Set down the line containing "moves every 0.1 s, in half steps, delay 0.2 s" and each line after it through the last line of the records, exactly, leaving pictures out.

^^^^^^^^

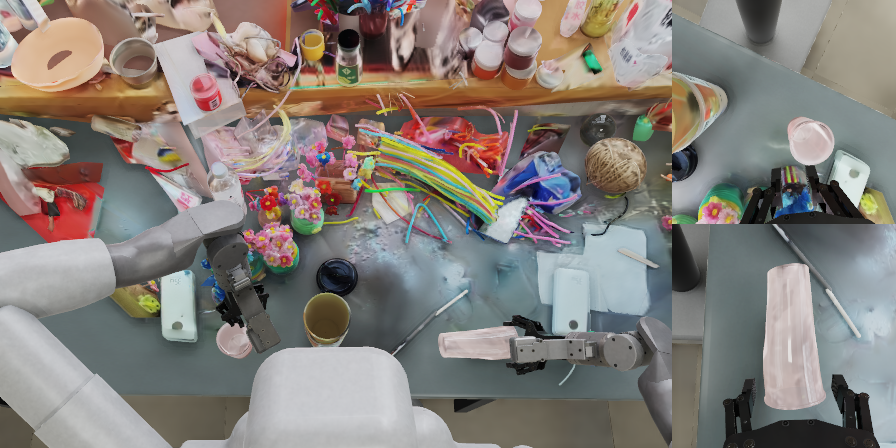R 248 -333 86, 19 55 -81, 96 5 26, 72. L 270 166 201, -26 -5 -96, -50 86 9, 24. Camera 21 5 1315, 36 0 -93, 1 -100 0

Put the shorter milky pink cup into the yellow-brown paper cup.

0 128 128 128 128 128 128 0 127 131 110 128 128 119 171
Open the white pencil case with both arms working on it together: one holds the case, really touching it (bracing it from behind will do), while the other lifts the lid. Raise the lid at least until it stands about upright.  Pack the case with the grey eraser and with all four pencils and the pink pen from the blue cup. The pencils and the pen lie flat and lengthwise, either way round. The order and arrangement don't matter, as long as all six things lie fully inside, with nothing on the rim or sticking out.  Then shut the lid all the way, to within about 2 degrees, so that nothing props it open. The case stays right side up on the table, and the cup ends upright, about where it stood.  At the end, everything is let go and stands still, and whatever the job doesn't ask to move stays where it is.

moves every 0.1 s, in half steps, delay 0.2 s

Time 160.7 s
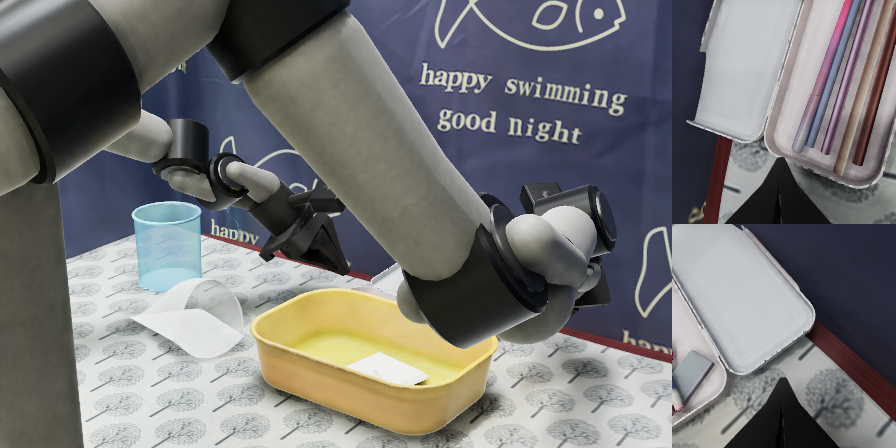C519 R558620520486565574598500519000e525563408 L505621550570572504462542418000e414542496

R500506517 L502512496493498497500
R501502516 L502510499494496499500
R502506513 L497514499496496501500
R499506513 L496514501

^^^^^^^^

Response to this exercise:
moves every 0.1 s, in half steps, delay 0.2 s

Time 160.7 s
C519 R558620520486565574598500519000e525563408 L505621550570572504462542418000e414542496

R500506517 L502512496493498497500
R501502516 L502510499494496499500
R502506513 L497514499496496501500
R499506513 L496514501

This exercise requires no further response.